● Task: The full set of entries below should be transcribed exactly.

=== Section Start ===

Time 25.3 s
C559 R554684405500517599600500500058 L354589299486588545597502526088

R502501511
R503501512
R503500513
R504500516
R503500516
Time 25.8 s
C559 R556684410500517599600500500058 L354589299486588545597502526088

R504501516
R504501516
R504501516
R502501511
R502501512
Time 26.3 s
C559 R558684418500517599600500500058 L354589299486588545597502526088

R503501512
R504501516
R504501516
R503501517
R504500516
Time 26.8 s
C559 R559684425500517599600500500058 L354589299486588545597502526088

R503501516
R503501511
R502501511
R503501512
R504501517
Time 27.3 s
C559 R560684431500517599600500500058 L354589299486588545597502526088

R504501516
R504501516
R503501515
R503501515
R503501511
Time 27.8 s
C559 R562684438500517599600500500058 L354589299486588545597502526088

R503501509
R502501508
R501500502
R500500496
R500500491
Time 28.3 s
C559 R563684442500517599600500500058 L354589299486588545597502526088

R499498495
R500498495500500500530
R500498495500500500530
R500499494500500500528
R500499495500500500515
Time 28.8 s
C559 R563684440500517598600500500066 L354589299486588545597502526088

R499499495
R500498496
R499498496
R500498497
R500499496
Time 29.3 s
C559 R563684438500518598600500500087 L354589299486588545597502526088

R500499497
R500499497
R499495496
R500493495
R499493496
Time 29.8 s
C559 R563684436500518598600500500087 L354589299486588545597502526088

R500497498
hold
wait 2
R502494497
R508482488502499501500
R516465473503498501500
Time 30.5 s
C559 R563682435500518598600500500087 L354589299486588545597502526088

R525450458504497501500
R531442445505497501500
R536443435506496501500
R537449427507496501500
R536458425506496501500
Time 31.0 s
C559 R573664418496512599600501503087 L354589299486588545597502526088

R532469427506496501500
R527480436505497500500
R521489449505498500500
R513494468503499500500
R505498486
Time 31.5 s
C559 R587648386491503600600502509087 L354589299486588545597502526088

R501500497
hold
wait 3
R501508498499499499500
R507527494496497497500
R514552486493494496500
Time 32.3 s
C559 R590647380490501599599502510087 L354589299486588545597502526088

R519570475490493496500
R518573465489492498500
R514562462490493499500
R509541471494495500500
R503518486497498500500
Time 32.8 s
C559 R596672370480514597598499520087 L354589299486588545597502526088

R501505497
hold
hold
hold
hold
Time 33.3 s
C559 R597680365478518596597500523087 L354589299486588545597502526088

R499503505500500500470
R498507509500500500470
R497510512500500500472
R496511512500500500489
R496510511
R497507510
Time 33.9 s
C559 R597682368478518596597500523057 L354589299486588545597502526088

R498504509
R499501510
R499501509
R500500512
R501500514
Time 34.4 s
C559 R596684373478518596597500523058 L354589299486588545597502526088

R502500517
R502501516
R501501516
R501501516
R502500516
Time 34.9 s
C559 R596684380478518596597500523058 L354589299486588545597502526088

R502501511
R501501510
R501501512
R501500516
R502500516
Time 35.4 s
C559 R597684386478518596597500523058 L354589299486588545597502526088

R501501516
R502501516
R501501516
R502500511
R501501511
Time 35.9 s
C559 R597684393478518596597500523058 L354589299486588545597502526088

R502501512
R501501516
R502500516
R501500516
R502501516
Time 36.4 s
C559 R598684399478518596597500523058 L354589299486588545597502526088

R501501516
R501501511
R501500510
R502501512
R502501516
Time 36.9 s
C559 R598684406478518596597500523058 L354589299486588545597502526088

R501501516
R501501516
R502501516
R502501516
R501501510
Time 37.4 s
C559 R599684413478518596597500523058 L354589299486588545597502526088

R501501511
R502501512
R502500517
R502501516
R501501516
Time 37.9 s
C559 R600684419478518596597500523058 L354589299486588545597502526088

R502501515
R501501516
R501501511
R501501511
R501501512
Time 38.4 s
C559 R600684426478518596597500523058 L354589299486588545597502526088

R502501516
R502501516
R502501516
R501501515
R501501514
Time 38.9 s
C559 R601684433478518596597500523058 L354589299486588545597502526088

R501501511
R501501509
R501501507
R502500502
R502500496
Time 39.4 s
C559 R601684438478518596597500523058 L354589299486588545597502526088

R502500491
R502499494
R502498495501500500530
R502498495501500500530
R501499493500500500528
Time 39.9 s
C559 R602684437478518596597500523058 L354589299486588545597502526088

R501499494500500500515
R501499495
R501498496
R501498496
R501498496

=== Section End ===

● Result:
Time 25.3 s
C559 R554684405500517599600500500058 L354589299486588545597502526088

R502501511
R503501512
R503500513
R504500516
R503500516
Time 25.8 s
C559 R556684410500517599600500500058 L354589299486588545597502526088

R504501516
R504501516
R504501516
R502501511
R502501512
Time 26.3 s
C559 R558684418500517599600500500058 L354589299486588545597502526088

R503501512
R504501516
R504501516
R503501517
R504500516
Time 26.8 s
C559 R559684425500517599600500500058 L354589299486588545597502526088

R503501516
R503501511
R502501511
R503501512
R504501517
Time 27.3 s
C559 R560684431500517599600500500058 L354589299486588545597502526088

R504501516
R504501516
R503501515
R503501515
R503501511
Time 27.8 s
C559 R562684438500517599600500500058 L354589299486588545597502526088

R503501509
R502501508
R501500502
R500500496
R500500491
Time 28.3 s
C559 R563684442500517599600500500058 L354589299486588545597502526088

R499498495
R500498495500500500530
R500498495500500500530
R500499494500500500528
R500499495500500500515
Time 28.8 s
C559 R563684440500517598600500500066 L354589299486588545597502526088

R499499495
R500498496
R499498496
R500498497
R500499496
Time 29.3 s
C559 R563684438500518598600500500087 L354589299486588545597502526088

R500499497
R500499497
R499495496
R500493495
R499493496
Time 29.8 s
C559 R563684436500518598600500500087 L354589299486588545597502526088

R500497498
hold
wait 2
R502494497
R508482488502499501500
R516465473503498501500
Time 30.5 s
C559 R563682435500518598600500500087 L354589299486588545597502526088

R525450458504497501500
R531442445505497501500
R536443435506496501500
R537449427507496501500
R536458425506496501500
Time 31.0 s
C559 R573664418496512599600501503087 L354589299486588545597502526088

R532469427506496501500
R527480436505497500500
R521489449505498500500
R513494468503499500500
R505498486
Time 31.5 s
C559 R587648386491503600600502509087 L354589299486588545597502526088

R501500497
hold
wait 3
R501508498499499499500
R507527494496497497500
R514552486493494496500
Time 32.3 s
C559 R590647380490501599599502510087 L354589299486588545597502526088

R519570475490493496500
R518573465489492498500
R514562462490493499500
R509541471494495500500
R503518486497498500500
Time 32.8 s
C559 R596672370480514597598499520087 L354589299486588545597502526088

R501505497
hold
hold
hold
hold
Time 33.3 s
C559 R597680365478518596597500523087 L354589299486588545597502526088

R499503505500500500470
R498507509500500500470
R497510512500500500472
R496511512500500500489
R496510511
R497507510
Time 33.9 s
C559 R597682368478518596597500523057 L354589299486588545597502526088

R498504509
R499501510
R499501509
R500500512
R501500514
Time 34.4 s
C559 R596684373478518596597500523058 L354589299486588545597502526088

R502500517
R502501516
R501501516
R501501516
R502500516
Time 34.9 s
C559 R596684380478518596597500523058 L354589299486588545597502526088

R502501511
R501501510
R501501512
R501500516
R502500516
Time 35.4 s
C559 R597684386478518596597500523058 L354589299486588545597502526088

R501501516
R502501516
R501501516
R502500511
R501501511
Time 35.9 s
C559 R597684393478518596597500523058 L354589299486588545597502526088

R502501512
R501501516
R502500516
R501500516
R502501516
Time 36.4 s
C559 R598684399478518596597500523058 L354589299486588545597502526088

R501501516
R501501511
R501500510
R502501512
R502501516
Time 36.9 s
C559 R598684406478518596597500523058 L354589299486588545597502526088

R501501516
R501501516
R502501516
R502501516
R501501510
Time 37.4 s
C559 R599684413478518596597500523058 L354589299486588545597502526088

R501501511
R502501512
R502500517
R502501516
R501501516
Time 37.9 s
C559 R600684419478518596597500523058 L354589299486588545597502526088

R502501515
R501501516
R501501511
R501501511
R501501512
Time 38.4 s
C559 R600684426478518596597500523058 L354589299486588545597502526088

R502501516
R502501516
R502501516
R501501515
R501501514
Time 38.9 s
C559 R601684433478518596597500523058 L354589299486588545597502526088

R501501511
R501501509
R501501507
R502500502
R502500496
Time 39.4 s
C559 R601684438478518596597500523058 L354589299486588545597502526088

R502500491
R502499494
R502498495501500500530
R502498495501500500530
R501499493500500500528
Time 39.9 s
C559 R602684437478518596597500523058 L354589299486588545597502526088

R501499494500500500515
R501499495
R501498496
R501498496
R501498496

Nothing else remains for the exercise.